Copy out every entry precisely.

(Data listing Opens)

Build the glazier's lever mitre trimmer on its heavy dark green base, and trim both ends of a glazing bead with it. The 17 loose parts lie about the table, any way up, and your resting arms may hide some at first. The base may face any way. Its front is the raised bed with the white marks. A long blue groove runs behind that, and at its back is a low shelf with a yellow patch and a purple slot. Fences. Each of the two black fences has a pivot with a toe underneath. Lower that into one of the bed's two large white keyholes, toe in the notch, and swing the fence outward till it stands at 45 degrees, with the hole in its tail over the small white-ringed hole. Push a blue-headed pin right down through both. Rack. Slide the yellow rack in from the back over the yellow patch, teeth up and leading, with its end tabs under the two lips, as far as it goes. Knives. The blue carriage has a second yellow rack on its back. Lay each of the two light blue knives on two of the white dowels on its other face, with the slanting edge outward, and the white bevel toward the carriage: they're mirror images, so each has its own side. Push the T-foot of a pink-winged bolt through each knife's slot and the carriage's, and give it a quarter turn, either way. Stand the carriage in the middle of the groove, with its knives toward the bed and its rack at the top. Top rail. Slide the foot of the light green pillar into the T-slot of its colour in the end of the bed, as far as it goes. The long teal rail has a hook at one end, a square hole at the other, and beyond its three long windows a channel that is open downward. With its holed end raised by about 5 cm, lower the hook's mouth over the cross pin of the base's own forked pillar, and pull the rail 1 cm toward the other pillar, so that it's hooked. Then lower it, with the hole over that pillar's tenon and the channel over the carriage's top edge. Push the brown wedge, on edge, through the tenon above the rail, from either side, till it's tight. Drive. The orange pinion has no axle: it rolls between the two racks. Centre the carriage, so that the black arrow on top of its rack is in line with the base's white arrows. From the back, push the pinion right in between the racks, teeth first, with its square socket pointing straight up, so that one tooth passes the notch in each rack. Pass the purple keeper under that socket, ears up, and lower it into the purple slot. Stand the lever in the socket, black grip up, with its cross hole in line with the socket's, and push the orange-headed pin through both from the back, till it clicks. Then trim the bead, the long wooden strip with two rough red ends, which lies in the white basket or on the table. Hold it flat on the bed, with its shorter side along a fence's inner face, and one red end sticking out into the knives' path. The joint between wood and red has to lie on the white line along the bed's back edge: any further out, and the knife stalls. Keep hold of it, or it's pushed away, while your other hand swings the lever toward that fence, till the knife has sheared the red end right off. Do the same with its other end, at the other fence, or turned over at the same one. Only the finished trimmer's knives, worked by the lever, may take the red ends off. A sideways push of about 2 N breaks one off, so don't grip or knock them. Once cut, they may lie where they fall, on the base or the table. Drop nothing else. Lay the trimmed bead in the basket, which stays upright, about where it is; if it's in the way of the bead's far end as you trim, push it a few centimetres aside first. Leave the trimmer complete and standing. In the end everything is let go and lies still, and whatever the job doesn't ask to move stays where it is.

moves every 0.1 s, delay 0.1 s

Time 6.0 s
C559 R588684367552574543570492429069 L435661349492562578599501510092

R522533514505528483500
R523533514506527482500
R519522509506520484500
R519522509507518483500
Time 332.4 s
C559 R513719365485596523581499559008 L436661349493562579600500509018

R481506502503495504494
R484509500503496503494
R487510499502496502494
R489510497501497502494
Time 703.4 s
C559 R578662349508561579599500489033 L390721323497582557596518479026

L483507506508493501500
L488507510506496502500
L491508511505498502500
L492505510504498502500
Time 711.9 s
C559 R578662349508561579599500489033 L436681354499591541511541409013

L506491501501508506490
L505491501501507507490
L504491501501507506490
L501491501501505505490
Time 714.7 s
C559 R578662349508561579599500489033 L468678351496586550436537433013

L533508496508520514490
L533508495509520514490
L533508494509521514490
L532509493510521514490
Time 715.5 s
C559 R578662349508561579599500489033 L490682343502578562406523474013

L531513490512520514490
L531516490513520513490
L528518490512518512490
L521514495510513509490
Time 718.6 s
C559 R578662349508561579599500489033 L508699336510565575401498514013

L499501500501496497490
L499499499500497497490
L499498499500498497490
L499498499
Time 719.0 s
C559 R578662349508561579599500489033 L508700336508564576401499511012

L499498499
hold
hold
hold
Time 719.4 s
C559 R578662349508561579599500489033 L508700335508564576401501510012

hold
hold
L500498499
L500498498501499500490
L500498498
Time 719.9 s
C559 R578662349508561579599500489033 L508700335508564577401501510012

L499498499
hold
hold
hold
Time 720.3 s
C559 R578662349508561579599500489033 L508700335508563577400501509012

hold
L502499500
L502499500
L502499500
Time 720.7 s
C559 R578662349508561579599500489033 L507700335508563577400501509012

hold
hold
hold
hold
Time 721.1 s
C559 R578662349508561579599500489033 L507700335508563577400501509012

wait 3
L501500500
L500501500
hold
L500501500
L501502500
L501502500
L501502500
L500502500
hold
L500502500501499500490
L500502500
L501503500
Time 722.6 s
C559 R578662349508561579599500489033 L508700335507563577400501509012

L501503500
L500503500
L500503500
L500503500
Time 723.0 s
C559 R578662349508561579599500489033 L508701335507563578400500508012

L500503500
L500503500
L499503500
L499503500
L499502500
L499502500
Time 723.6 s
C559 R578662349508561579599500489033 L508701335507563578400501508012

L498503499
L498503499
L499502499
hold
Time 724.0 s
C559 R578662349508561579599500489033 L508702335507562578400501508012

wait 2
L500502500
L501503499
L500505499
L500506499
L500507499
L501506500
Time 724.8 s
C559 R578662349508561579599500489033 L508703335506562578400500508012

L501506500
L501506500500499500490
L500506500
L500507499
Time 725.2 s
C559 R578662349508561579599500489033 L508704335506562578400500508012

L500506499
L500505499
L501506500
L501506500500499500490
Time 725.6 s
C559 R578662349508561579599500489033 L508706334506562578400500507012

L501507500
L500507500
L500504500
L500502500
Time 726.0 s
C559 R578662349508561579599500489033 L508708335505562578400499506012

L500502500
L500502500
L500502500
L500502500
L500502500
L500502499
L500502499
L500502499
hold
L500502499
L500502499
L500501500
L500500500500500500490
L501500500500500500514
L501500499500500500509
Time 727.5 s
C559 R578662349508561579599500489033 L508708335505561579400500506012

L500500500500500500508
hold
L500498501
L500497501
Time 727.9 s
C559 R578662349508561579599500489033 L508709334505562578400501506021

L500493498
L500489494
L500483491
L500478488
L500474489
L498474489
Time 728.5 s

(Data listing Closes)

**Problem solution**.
Build the glazier's lever mitre trimmer on its heavy dark green base, and trim both ends of a glazing bead with it. The 17 loose parts lie about the table, any way up, and your resting arms may hide some at first. The base may face any way. Its front is the raised bed with the white marks. A long blue groove runs behind that, and at its back is a low shelf with a yellow patch and a purple slot. Fences. Each of the two black fences has a pivot with a toe underneath. Lower that into one of the bed's two large white keyholes, toe in the notch, and swing the fence outward till it stands at 45 degrees, with the hole in its tail over the small white-ringed hole. Push a blue-headed pin right down through both. Rack. Slide the yellow rack in from the back over the yellow patch, teeth up and leading, with its end tabs under the two lips, as far as it goes. Knives. The blue carriage has a second yellow rack on its back. Lay each of the two light blue knives on two of the white dowels on its other face, with the slanting edge outward, and the white bevel toward the carriage: they're mirror images, so each has its own side. Push the T-foot of a pink-winged bolt through each knife's slot and the carriage's, and give it a quarter turn, either way. Stand the carriage in the middle of the groove, with its knives toward the bed and its rack at the top. Top rail. Slide the foot of the light green pillar into the T-slot of its colour in the end of the bed, as far as it goes. The long teal rail has a hook at one end, a square hole at the other, and beyond its three long windows a channel that is open downward. With its holed end raised by about 5 cm, lower the hook's mouth over the cross pin of the base's own forked pillar, and pull the rail 1 cm toward the other pillar, so that it's hooked. Then lower it, with the hole over that pillar's tenon and the channel over the carriage's top edge. Push the brown wedge, on edge, through the tenon above the rail, from either side, till it's tight. Drive. The orange pinion has no axle: it rolls between the two racks. Centre the carriage, so that the black arrow on top of its rack is in line with the base's white arrows. From the back, push the pinion right in between the racks, teeth first, with its square socket pointing straight up, so that one tooth passes the notch in each rack. Pass the purple keeper under that socket, ears up, and lower it into the purple slot. Stand the lever in the socket, black grip up, with its cross hole in line with the socket's, and push the orange-headed pin through both from the back, till it clicks. Then trim the bead, the long wooden strip with two rough red ends, which lies in the white basket or on the table. Hold it flat on the bed, with its shorter side along a fence's inner face, and one red end sticking out into the knives' path. The joint between wood and red has to lie on the white line along the bed's back edge: any further out, and the knife stalls. Keep hold of it, or it's pushed away, while your other hand swings the lever toward that fence, till the knife has sheared the red end right off. Do the same with its other end, at the other fence, or turned over at the same one. Only the finished trimmer's knives, worked by the lever, may take the red ends off. A sideways push of about 2 N breaks one off, so don't grip or knock them. Once cut, they may lie where they fall, on the base or the table. Drop nothing else. Lay the trimmed bead in the basket, which stays upright, about where it is; if it's in the way of the bead's far end as you trim, push it a few centimetres aside first. Leave the trimmer complete and standing. In the end everything is let go and lies still, and whatever the job doesn't ask to move stays where it is.

moves every 0.1 s, delay 0.1 s

Time 6.0 s
C559 R588684367552574543570492429069 L435661349492562578599501510092

R522533514505528483500
R523533514506527482500
R519522509506520484500
R519522509507518483500
Time 332.4 s
C559 R513719365485596523581499559008 L436661349493562579600500509018

R481506502503495504494
R484509500503496503494
R487510499502496502494
R489510497501497502494
Time 703.4 s
C559 R578662349508561579599500489033 L390721323497582557596518479026

L483507506508493501500
L488507510506496502500
L491508511505498502500
L492505510504498502500
Time 711.9 s
C559 R578662349508561579599500489033 L436681354499591541511541409013

L506491501501508506490
L505491501501507507490
L504491501501507506490
L501491501501505505490
Time 714.7 s
C559 R578662349508561579599500489033 L468678351496586550436537433013

L533508496508520514490
L533508495509520514490
L533508494509521514490
L532509493510521514490
Time 715.5 s
C559 R578662349508561579599500489033 L490682343502578562406523474013

L531513490512520514490
L531516490513520513490
L528518490512518512490
L521514495510513509490
Time 718.6 s
C559 R578662349508561579599500489033 L508699336510565575401498514013

L499501500501496497490
L499499499500497497490
L499498499500498497490
L499498499
Time 719.0 s
C559 R578662349508561579599500489033 L508700336508564576401499511012

L499498499
hold
hold
hold
Time 719.4 s
C559 R578662349508561579599500489033 L508700335508564576401501510012

hold
hold
L500498499
L500498498501499500490
L500498498
Time 719.9 s
C559 R578662349508561579599500489033 L508700335508564577401501510012

L499498499
hold
hold
hold
Time 720.3 s
C559 R578662349508561579599500489033 L508700335508563577400501509012

hold
L502499500
L502499500
L502499500
Time 720.7 s
C559 R578662349508561579599500489033 L507700335508563577400501509012

hold
hold
hold
hold
Time 721.1 s
C559 R578662349508561579599500489033 L507700335508563577400501509012

wait 3
L501500500
L500501500
hold
L500501500
L501502500
L501502500
L501502500
L500502500
hold
L500502500501499500490
L500502500
L501503500
Time 722.6 s
C559 R578662349508561579599500489033 L508700335507563577400501509012

L501503500
L500503500
L500503500
L500503500
Time 723.0 s
C559 R578662349508561579599500489033 L508701335507563578400500508012

L500503500
L500503500
L499503500
L499503500
L499502500
L499502500
Time 723.6 s
C559 R578662349508561579599500489033 L508701335507563578400501508012

L498503499
L498503499
L499502499
hold
Time 724.0 s
C559 R578662349508561579599500489033 L508702335507562578400501508012

wait 2
L500502500
L501503499
L500505499
L500506499
L500507499
L501506500
Time 724.8 s
C559 R578662349508561579599500489033 L508703335506562578400500508012

L501506500
L501506500500499500490
L500506500
L500507499
Time 725.2 s
C559 R578662349508561579599500489033 L508704335506562578400500508012

L500506499
L500505499
L501506500
L501506500500499500490
Time 725.6 s
C559 R578662349508561579599500489033 L508706334506562578400500507012

L501507500
L500507500
L500504500
L500502500
Time 726.0 s
C559 R578662349508561579599500489033 L508708335505562578400499506012

L500502500
L500502500
L500502500
L500502500
L500502500
L500502499
L500502499
L500502499
hold
L500502499
L500502499
L500501500
L500500500500500500490
L501500500500500500514
L501500499500500500509
Time 727.5 s
C559 R578662349508561579599500489033 L508708335505561579400500506012

L500500500500500500508
hold
L500498501
L500497501
Time 727.9 s
C559 R578662349508561579599500489033 L508709334505562578400501506021

L500493498
L500489494
L500483491
L500478488
L500474489
L498474489
Time 728.5 s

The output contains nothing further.